A great writer* has pointed out, as the two chief characteristics of the pine, its straightness and rounded perfectness.

"Other trees"-as he observes, with all that eloquence of expression which renders his criticisms, even when one does not agree with them, such delightful reading—“ other trees, tufting crag or hill, yield to the form and sway of the ground, clothe it with soft compliance, are partly its subjects, partly its flatterers, partly its comforters. But the pine rises in severe resistance, self-contained; nor is it possible to stay long, without awe, under a great Alpine cliff, far from all house or work of men, looking up to its companies of pine, as they stand on the inaccessible juts and perilous ledges of the enormous wall, in quiet multitudes, each like the shadow of the one beside it-upright, fixed, spectral, as troops of ghosts standing on the walls of Hades, not knowing each other-dumb for ever.

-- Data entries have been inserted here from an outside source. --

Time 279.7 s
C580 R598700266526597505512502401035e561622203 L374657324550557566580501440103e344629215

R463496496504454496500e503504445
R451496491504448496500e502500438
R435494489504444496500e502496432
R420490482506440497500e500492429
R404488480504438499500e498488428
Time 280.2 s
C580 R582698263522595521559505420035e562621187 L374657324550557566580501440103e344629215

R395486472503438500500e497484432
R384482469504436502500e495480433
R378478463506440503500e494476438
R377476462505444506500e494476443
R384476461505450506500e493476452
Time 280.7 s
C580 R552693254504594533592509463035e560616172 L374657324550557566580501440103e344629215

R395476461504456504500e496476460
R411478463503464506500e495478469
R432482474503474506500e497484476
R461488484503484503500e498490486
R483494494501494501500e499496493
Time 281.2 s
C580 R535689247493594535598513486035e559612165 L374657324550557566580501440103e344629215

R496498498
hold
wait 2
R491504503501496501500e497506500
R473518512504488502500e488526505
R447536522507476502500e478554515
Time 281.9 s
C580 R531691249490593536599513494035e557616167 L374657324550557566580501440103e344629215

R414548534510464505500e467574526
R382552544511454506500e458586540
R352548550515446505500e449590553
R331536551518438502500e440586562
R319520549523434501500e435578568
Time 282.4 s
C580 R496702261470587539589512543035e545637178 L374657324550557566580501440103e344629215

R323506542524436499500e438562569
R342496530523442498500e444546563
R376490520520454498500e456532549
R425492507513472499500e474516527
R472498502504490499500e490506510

All comfortless they stand, between the two eternities of the Vacancy and the Rock; yet with such iron will, that the rock itself looks bent and shattered beside them-fragile, weak, inconsistent, compared to their dark energy of delicate life, and monotony of enchanted pride: unnumbered, unconquerable."

The second distinguishing quality of the pine is its perfectness. It is so exquisitely green, its trunk so finely rounded, its compactness is so remarkable, and there is such a harmony and completeness about its pyramidal mass of branch and foliage! Instead of being wild in

* Ruskin.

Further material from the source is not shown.